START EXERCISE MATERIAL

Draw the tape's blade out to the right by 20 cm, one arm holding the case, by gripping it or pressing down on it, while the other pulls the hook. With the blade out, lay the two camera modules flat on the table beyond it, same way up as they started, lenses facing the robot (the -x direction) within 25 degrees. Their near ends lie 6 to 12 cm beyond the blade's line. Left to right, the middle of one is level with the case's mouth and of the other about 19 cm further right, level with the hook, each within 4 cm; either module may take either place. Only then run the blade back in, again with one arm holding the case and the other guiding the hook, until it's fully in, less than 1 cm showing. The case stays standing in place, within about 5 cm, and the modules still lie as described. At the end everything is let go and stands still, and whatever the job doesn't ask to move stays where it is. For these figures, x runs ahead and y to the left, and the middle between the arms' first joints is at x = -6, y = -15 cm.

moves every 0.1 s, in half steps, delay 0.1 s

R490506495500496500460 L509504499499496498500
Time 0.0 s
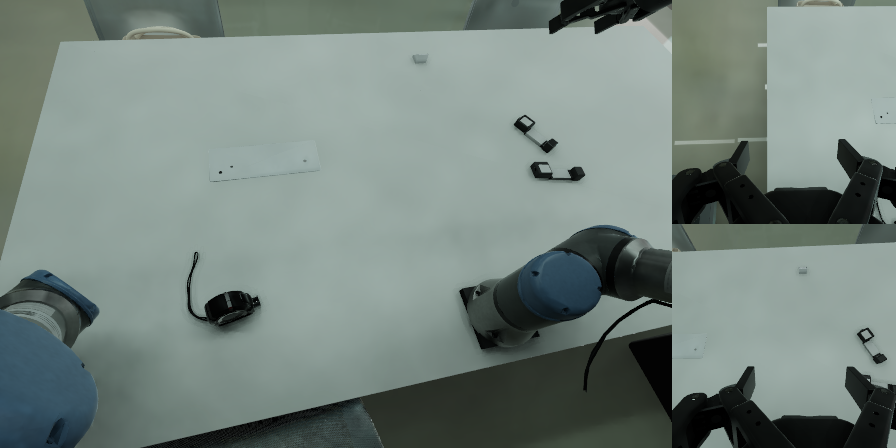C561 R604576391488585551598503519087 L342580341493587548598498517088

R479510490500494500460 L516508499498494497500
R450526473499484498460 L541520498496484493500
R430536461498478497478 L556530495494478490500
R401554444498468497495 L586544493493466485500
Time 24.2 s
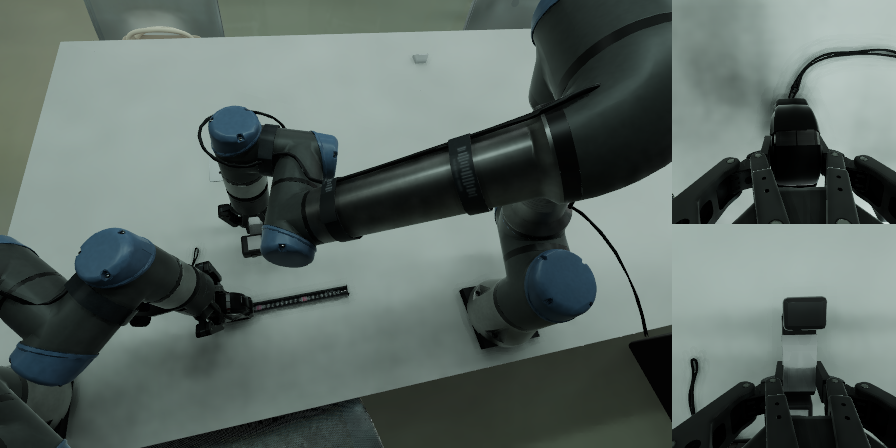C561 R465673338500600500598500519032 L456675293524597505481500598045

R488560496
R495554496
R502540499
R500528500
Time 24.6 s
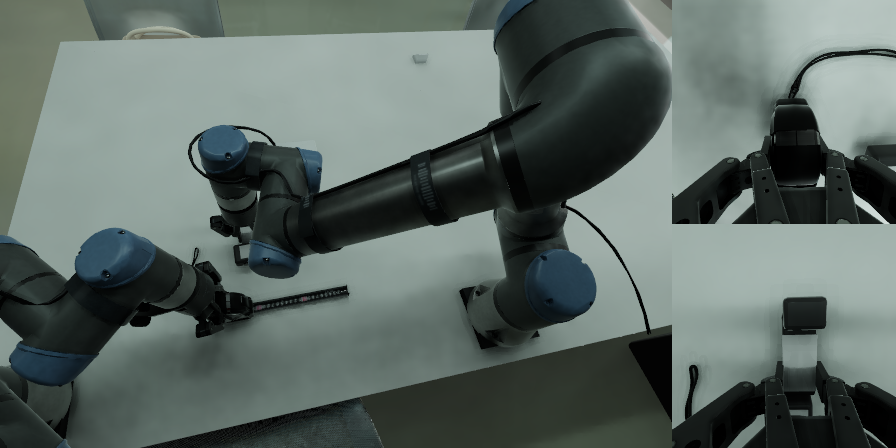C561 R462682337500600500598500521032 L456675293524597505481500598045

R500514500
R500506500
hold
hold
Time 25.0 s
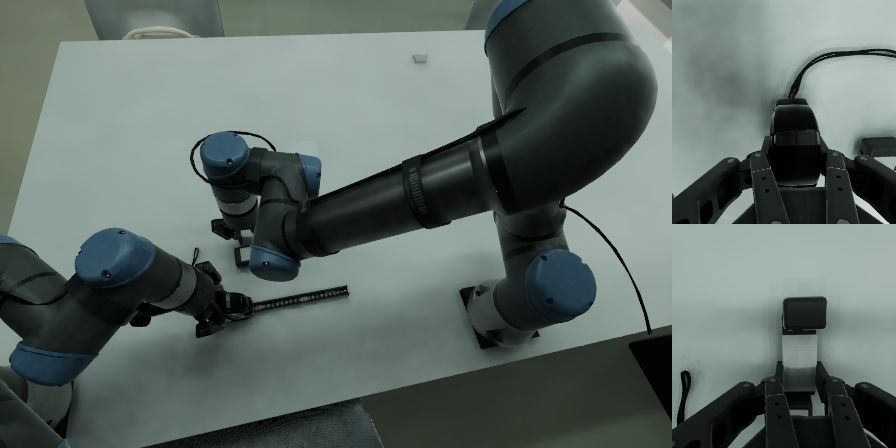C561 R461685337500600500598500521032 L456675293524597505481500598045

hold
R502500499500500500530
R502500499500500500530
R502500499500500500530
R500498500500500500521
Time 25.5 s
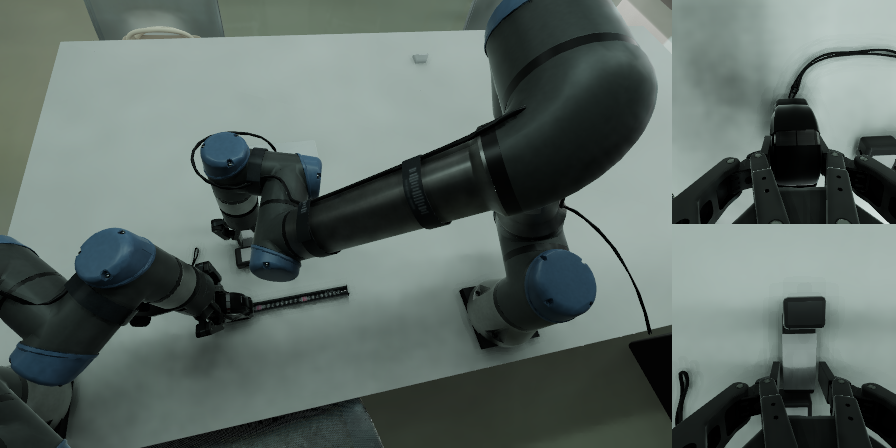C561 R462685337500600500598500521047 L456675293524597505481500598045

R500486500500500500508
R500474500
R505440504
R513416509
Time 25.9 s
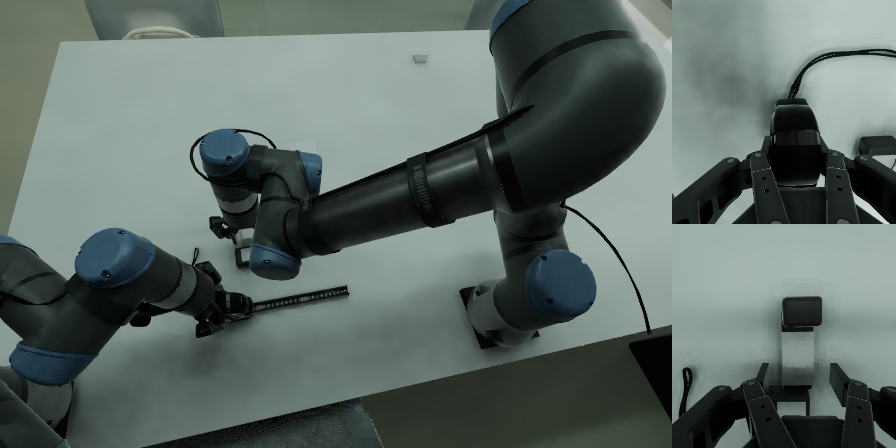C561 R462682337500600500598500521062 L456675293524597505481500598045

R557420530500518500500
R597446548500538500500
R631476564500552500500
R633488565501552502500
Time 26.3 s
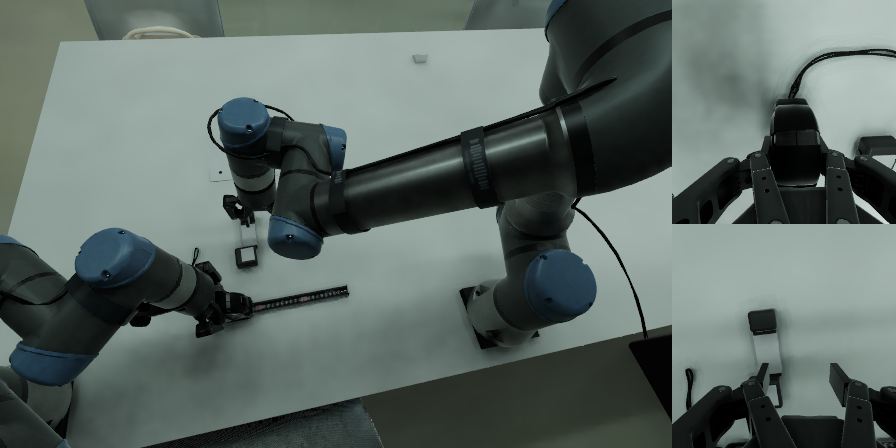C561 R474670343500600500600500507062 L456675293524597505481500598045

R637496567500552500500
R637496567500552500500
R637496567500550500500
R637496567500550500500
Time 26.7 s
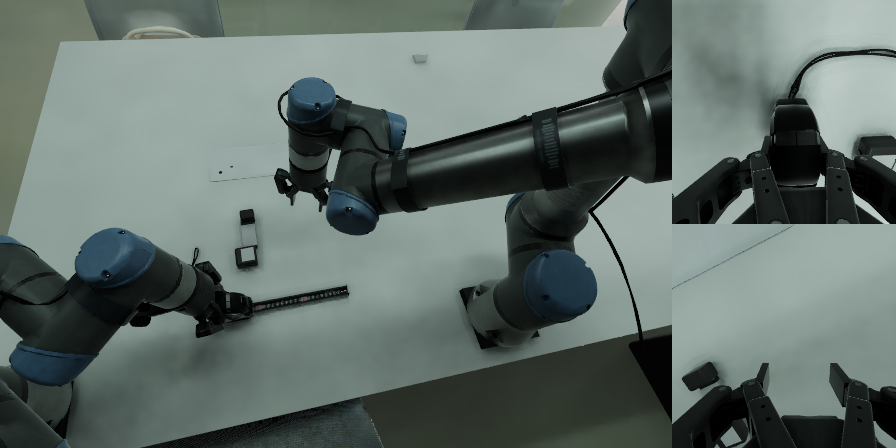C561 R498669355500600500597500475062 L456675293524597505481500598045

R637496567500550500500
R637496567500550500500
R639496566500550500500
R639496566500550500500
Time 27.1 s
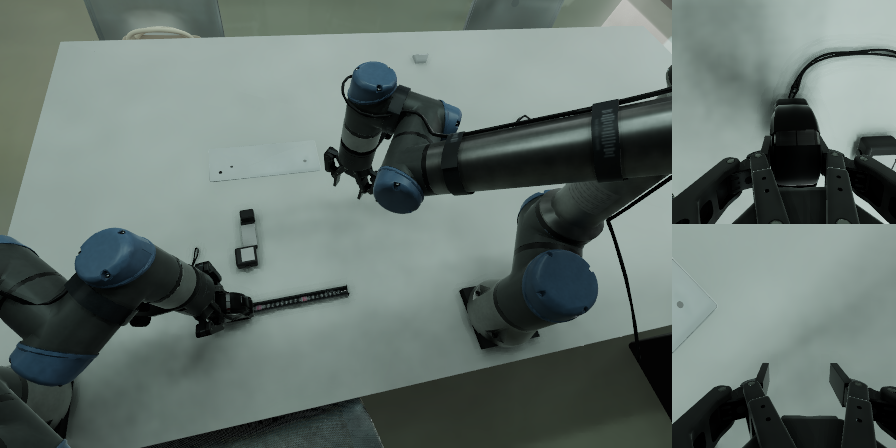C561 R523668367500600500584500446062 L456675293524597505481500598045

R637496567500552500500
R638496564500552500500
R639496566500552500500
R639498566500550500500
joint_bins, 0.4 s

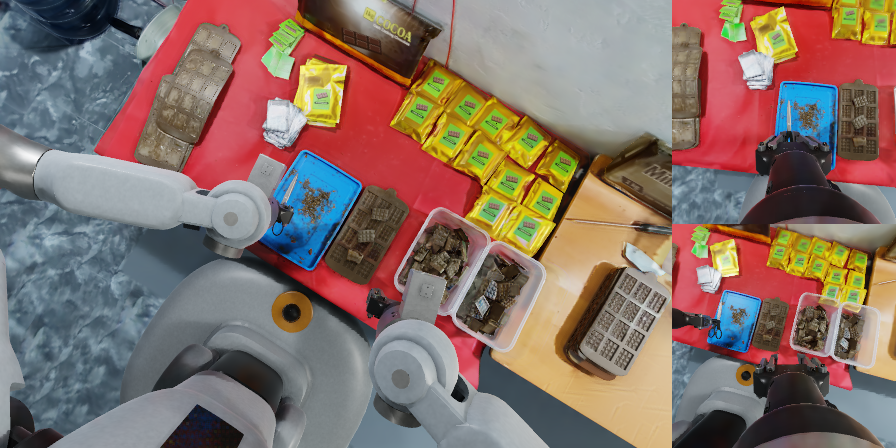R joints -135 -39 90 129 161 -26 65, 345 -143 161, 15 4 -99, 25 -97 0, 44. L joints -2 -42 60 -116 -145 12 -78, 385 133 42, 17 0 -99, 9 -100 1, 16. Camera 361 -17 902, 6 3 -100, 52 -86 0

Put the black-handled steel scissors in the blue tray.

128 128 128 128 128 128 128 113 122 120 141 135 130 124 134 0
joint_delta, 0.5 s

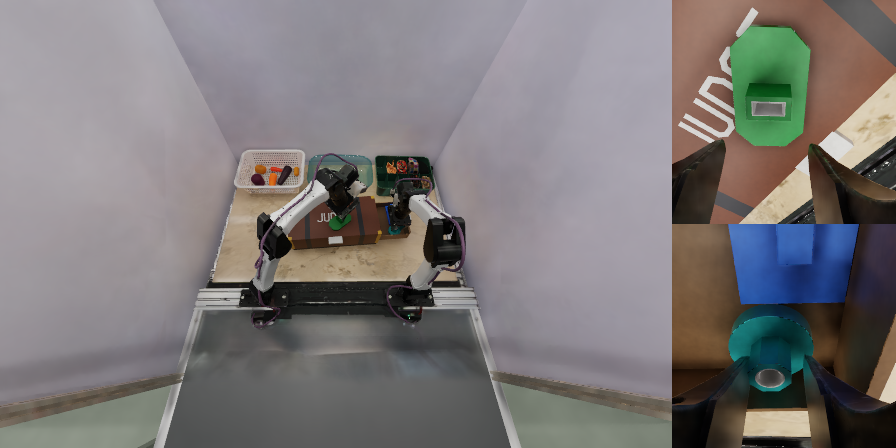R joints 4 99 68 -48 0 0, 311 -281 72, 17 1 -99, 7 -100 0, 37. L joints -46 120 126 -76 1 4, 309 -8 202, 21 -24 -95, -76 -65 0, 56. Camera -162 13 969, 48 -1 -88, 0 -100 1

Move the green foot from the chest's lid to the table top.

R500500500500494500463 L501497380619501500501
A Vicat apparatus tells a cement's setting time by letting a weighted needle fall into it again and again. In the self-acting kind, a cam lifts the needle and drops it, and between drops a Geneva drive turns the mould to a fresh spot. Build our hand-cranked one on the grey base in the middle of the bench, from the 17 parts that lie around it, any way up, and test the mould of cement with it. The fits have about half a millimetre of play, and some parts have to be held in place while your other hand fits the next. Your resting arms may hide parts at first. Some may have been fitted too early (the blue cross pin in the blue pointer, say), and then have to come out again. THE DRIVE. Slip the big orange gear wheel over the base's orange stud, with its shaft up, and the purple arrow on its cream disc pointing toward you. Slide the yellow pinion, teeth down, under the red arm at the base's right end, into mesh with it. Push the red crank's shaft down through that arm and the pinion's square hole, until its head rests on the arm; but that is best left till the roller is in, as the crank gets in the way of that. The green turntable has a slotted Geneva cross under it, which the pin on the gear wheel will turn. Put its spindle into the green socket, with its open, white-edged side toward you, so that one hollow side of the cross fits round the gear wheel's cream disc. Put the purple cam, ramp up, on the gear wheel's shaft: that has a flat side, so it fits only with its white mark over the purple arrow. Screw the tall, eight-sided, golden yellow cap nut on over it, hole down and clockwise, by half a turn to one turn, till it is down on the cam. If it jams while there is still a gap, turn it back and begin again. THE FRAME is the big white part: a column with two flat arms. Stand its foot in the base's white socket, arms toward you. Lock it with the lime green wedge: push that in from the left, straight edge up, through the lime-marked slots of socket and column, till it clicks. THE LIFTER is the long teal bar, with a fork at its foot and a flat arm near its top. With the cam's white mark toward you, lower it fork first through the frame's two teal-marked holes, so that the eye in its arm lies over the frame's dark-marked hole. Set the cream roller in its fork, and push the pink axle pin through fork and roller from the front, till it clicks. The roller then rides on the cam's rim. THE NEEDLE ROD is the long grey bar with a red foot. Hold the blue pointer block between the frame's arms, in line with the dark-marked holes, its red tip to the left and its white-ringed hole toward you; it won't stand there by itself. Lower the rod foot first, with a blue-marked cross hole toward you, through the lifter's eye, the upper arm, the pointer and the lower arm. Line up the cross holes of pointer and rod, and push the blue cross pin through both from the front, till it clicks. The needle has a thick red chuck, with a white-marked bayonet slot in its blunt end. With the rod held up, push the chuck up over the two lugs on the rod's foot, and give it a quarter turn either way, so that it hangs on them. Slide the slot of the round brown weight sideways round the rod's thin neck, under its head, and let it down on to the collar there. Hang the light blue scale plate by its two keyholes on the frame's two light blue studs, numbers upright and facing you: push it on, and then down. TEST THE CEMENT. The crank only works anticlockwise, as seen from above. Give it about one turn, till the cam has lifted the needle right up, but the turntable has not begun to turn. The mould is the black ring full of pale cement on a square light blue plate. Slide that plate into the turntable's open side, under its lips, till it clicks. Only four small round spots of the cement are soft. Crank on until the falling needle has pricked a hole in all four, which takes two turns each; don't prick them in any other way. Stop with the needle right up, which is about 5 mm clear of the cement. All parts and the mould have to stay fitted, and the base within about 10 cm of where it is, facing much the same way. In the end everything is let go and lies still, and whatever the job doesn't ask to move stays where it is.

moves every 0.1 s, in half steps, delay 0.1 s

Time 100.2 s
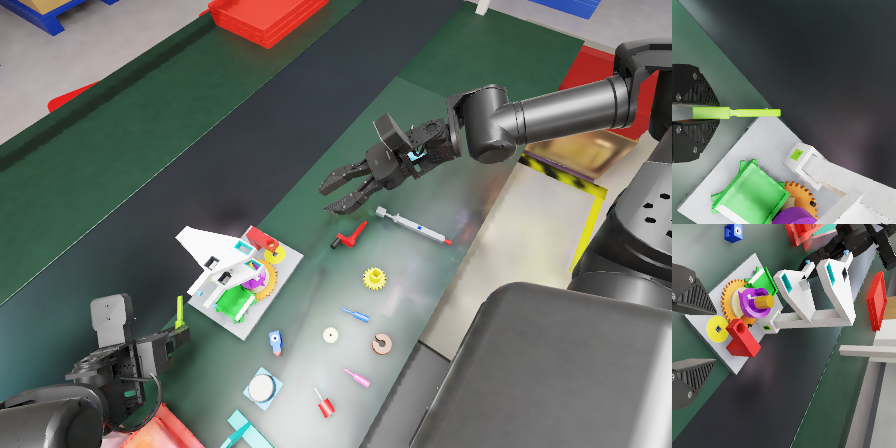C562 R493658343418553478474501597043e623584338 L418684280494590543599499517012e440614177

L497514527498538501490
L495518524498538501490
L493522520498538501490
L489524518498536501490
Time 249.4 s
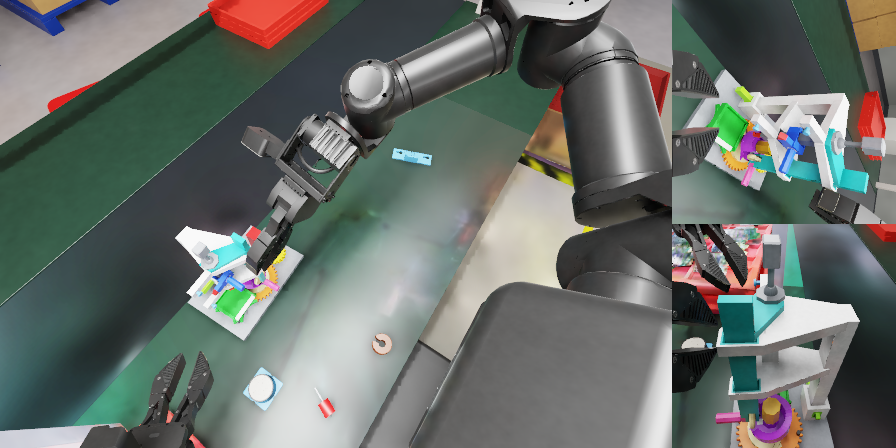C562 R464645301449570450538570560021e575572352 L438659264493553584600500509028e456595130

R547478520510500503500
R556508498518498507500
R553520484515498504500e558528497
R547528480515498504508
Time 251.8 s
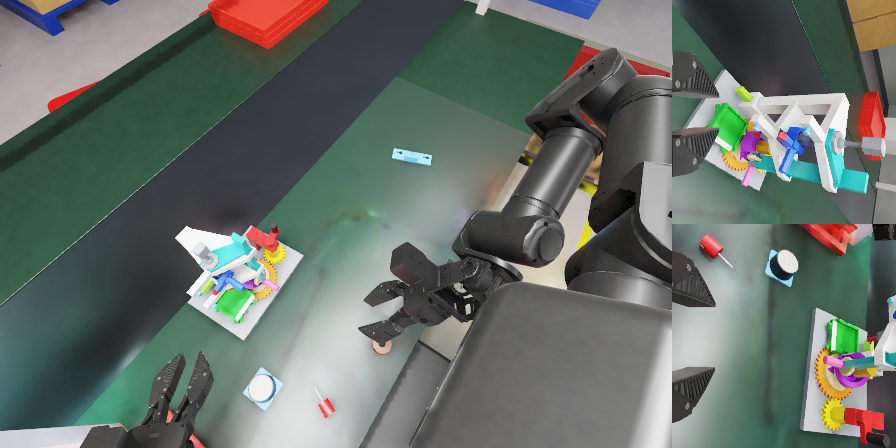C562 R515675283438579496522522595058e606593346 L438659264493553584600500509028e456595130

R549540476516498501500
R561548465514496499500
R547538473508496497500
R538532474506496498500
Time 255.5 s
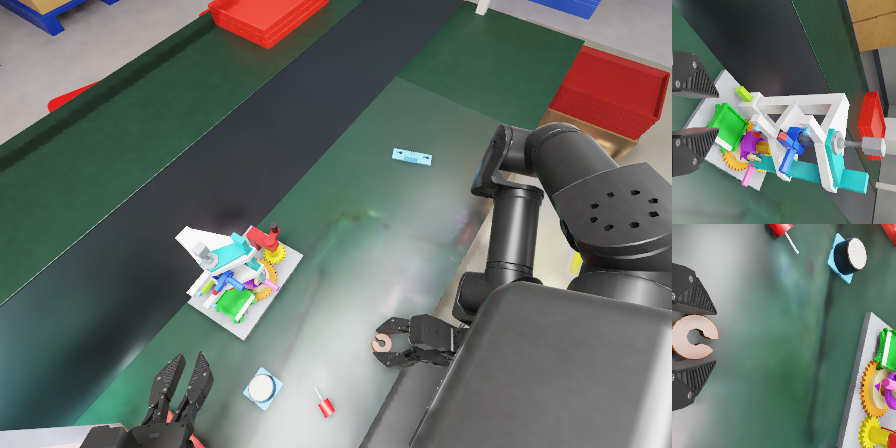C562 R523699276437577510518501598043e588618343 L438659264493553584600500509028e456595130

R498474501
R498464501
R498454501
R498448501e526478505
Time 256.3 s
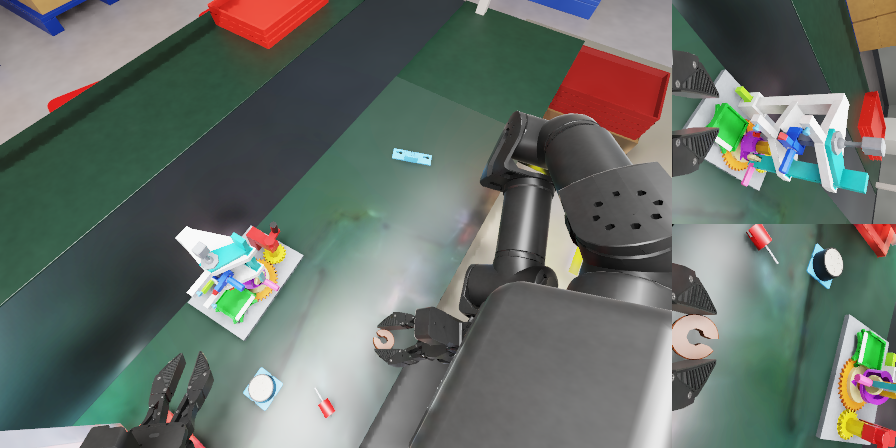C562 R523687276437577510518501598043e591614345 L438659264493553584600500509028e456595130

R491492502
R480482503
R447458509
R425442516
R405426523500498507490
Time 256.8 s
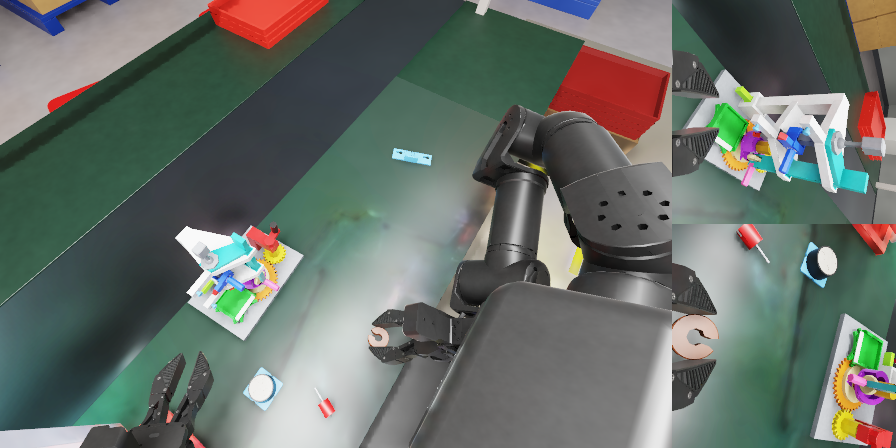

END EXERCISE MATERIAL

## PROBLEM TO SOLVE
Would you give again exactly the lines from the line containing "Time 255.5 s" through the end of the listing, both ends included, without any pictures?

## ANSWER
Time 255.5 s
C562 R523699276437577510518501598043e588618343 L438659264493553584600500509028e456595130

R498474501
R498464501
R498454501
R498448501e526478505
Time 256.3 s
C562 R523687276437577510518501598043e591614345 L438659264493553584600500509028e456595130

R491492502
R480482503
R447458509
R425442516
R405426523500498507490
Time 256.8 s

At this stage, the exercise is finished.